Я уже не могу быть вторым. Это для меня слишком сложно. Нет уже никого. Если я не скажу, то кто же скажет? Мне говорили: Пастернак — самый культурный последний поэт. А что толку, если его шибко культурное знание ничем себя не обнаруживает. Сумел ли он выразить своё знание в русском слове? Он знал всё как человек, но не как поэт. Фет тоже перекладывал идеи Шопенгауэра, но складывались рассудочно-мёртвые стихи. Пастернак больше делал умное лицо.
Тот же Рубцов, может, что-то и не знал, но чувствовал Тютчева, чувствовал Россию, чувствовал Богом данным чувством и этим отличался от растений и столбов телеграфных… Ну кто-то что-то знал, и что? Он, может, и знал как информацию. Еврей Экклезиаст, полагавший, что всякое знание умножает скорбь, перепутал знание с информацией, опустошающей человека. Знание же не тягостно, а радостно и благостно.
Крупный талант не попал в тюрьму. Корниловское «Я помню тот Ванинский порт…» — не Франсуа Вийон. Меня посади — рассвирепевший Кузнецов такое понапишет… Нет, поэта нельзя сажать — он отомстит. Вот Франсуа Вийон… У Мандельштама «Где вы четверо славных ребят из железных ворот ГПУ» — поразительные по расхристанности строчки… У Межирова трёхплановая речь, он пишет сразу для одного, для другого и для третьего: в рубцовском стихотворении «Потонула во тьме незнакомая пристань…» он усмотрел «гонимый народ» и, следуя своей привычке писать трёхслойные стихи с тайным тройным смыслом, говорит: «Ну почему вы, по примеру Рубцова, никогда ничего не напишете о гонимом еврейском народе?..»

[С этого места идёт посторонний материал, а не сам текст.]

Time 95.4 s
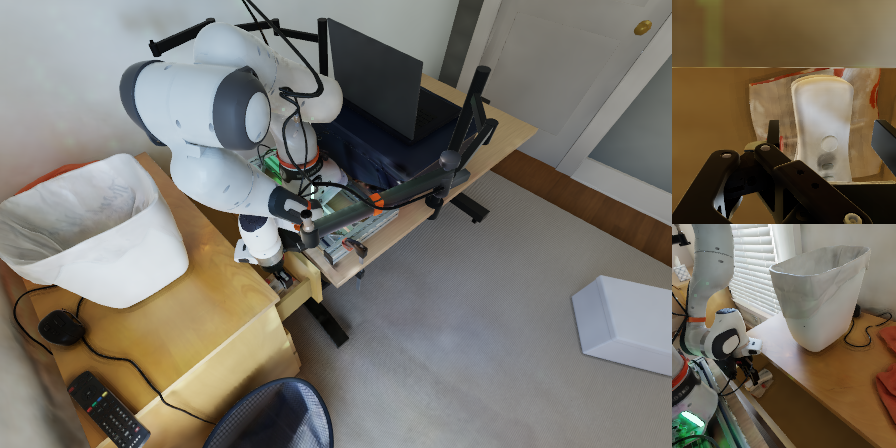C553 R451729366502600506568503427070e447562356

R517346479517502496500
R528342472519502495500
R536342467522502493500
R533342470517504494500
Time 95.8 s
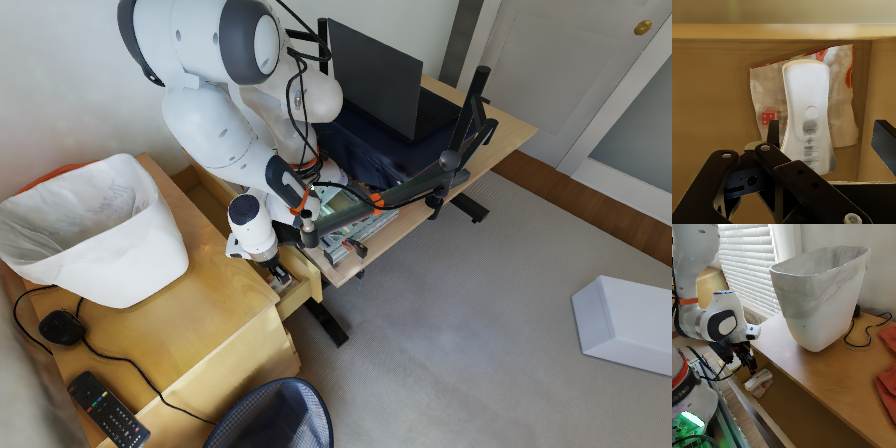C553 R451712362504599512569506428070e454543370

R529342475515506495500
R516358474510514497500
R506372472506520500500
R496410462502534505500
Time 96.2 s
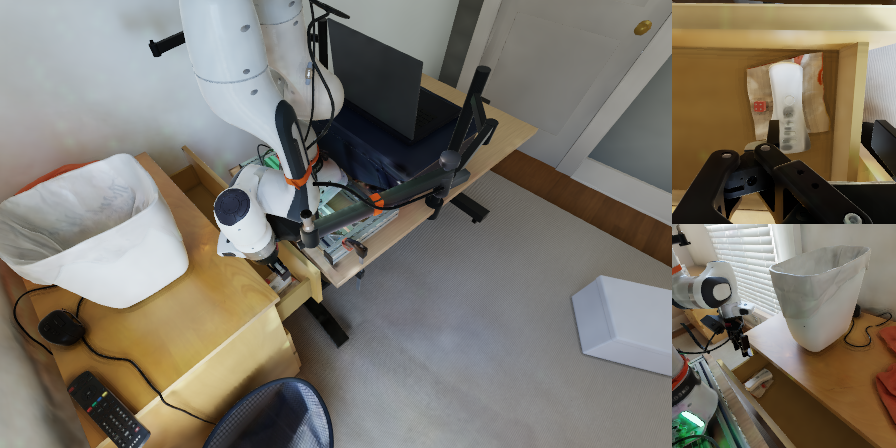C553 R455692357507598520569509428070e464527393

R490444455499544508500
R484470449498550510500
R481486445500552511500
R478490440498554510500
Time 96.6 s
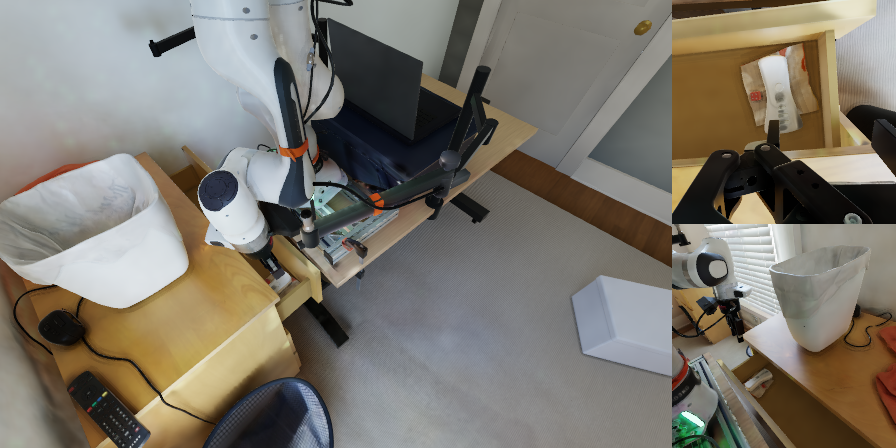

В русской литературе есть деклассированный пласт полукультуры, например, «Колымские рассказы» русского писателя Шаламова, — они намного сильнее Солженицына. Но народа он, увы, не увидел. Ведь там с ним сидели и крестьяне, однако он их не заметил. Один плач по интеллигенции. Следует по-настоящему рассмотреть тему «Есенин и блатной мир» — не зря блатные любят Есенина. Но низовой пласт любит Есенина выборочно. Ему нравится нытьё, а отребью — смрад, мразь, грязь… Блатные песни, дескать, вас пугают, а нам не страшно… Знают и помнят: «Пей со мною, паршивая сука», но без последней строки, где присутствует катарсис: «Дорогая, я плачу. Прости, прости». Вот где и распад, и стремление к его преодолению…
Чувство Родины у них искажено, но любовь к матери у блатных не отнимешь. «Седьмой» — да, это было в 1965 году в Краснодаре. Да и вообще бывает. Он потом повесился. Изнасилование матери — ну и что? Эдипов комплекс — русский вариант. Но есть и возмездие, и катарсис. Мне блатные песни в детстве дали чувство родины. Теперь пошла литературщина в пошлом изложении.
…Помню, в 9-м классе залепил одному блатному прямо в лоб початком кукурузы. Как он меня не тронул?.. Верно, помогла репутация блаженного… Судьба меня хранила. Сейчас, наверно, женился и работает, если не спился. У Вознесенского тоже деклассированная интонация и манера чтения. Блатным языком мы стали говорить после войны. Ведь миллионы людей сидели за колючей проволокой — от этого никуда не денешься.
Разговоры Гёте с Эккерманом: старику лень писать, он наговаривает… Лукавство гения. Вообще, народные легенды о Фаусте выше, чем «Фауст» Гёте, «уснувшего брата»…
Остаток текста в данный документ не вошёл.